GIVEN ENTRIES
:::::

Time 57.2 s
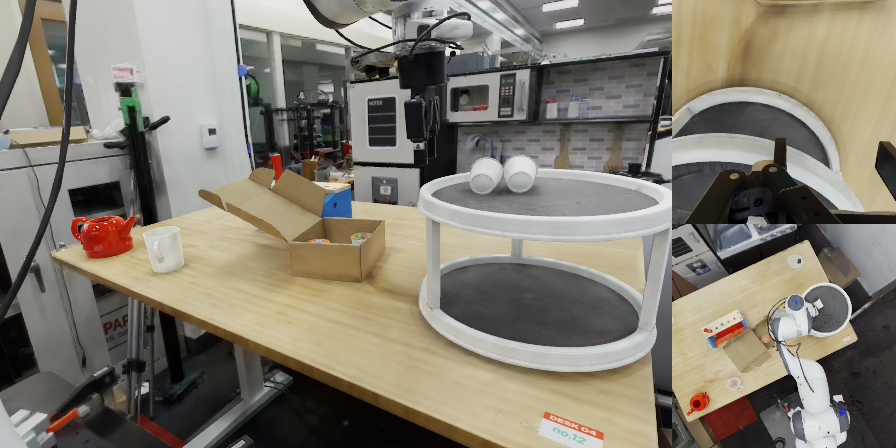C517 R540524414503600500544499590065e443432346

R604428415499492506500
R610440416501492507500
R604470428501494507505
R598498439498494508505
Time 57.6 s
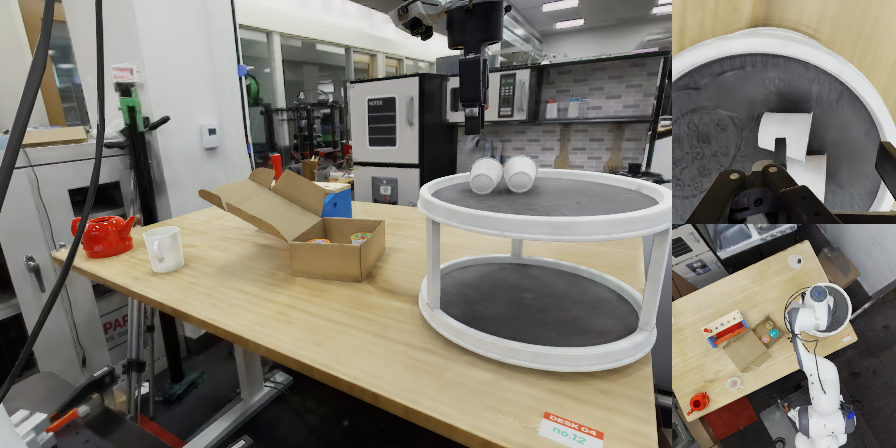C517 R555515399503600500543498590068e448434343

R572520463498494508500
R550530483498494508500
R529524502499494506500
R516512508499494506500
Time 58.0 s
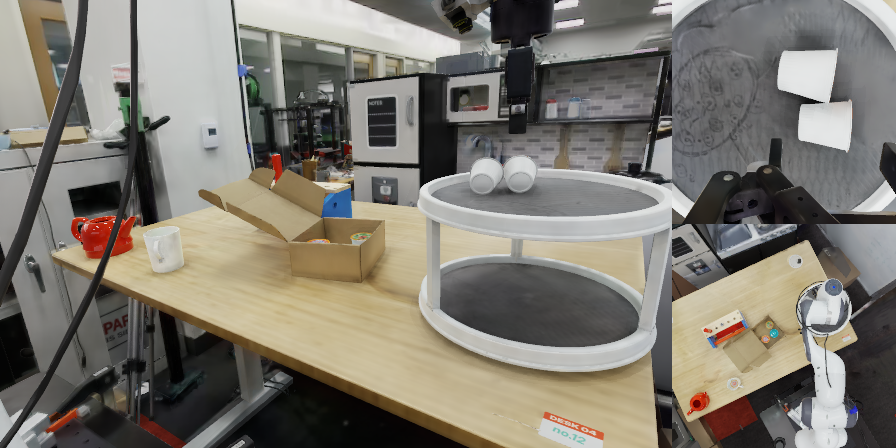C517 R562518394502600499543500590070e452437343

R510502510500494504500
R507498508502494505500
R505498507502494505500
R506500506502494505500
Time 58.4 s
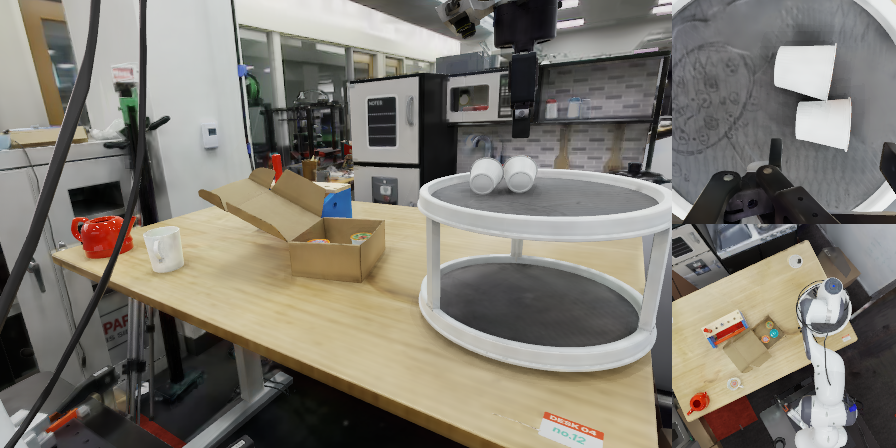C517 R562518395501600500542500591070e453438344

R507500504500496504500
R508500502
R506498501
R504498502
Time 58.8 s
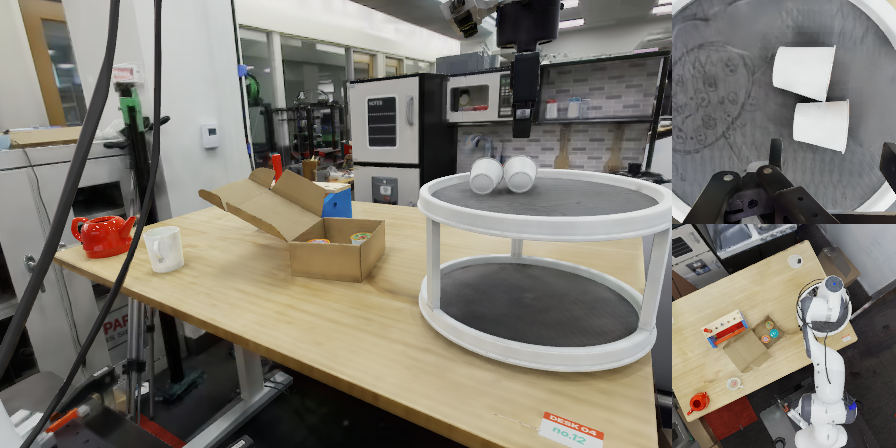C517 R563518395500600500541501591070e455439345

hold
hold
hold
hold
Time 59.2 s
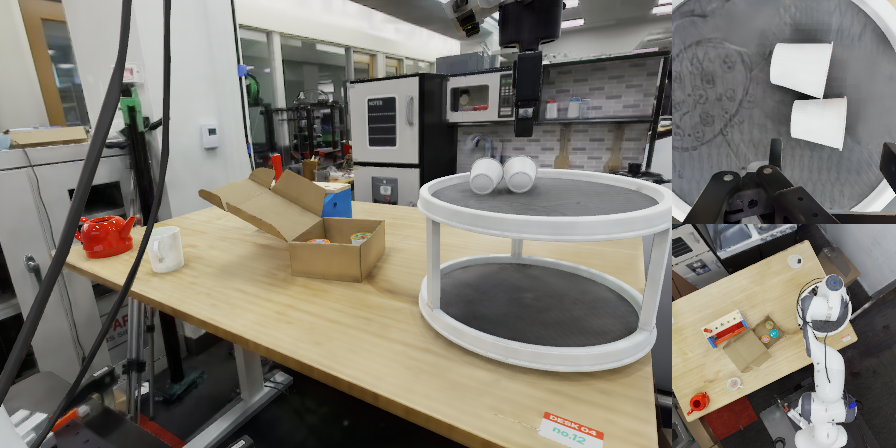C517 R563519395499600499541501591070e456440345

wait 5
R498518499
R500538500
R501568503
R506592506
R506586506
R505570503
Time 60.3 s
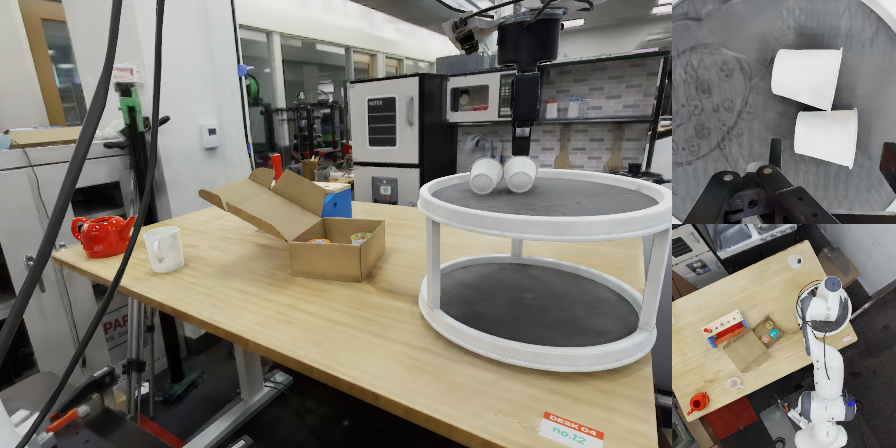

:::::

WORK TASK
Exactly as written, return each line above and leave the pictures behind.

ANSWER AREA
Time 57.2 s
C517 R540524414503600500544499590065e443432346

R604428415499492506500
R610440416501492507500
R604470428501494507505
R598498439498494508505
Time 57.6 s
C517 R555515399503600500543498590068e448434343

R572520463498494508500
R550530483498494508500
R529524502499494506500
R516512508499494506500
Time 58.0 s
C517 R562518394502600499543500590070e452437343

R510502510500494504500
R507498508502494505500
R505498507502494505500
R506500506502494505500
Time 58.4 s
C517 R562518395501600500542500591070e453438344

R507500504500496504500
R508500502
R506498501
R504498502
Time 58.8 s
C517 R563518395500600500541501591070e455439345

hold
hold
hold
hold
Time 59.2 s
C517 R563519395499600499541501591070e456440345

wait 5
R498518499
R500538500
R501568503
R506592506
R506586506
R505570503
Time 60.3 s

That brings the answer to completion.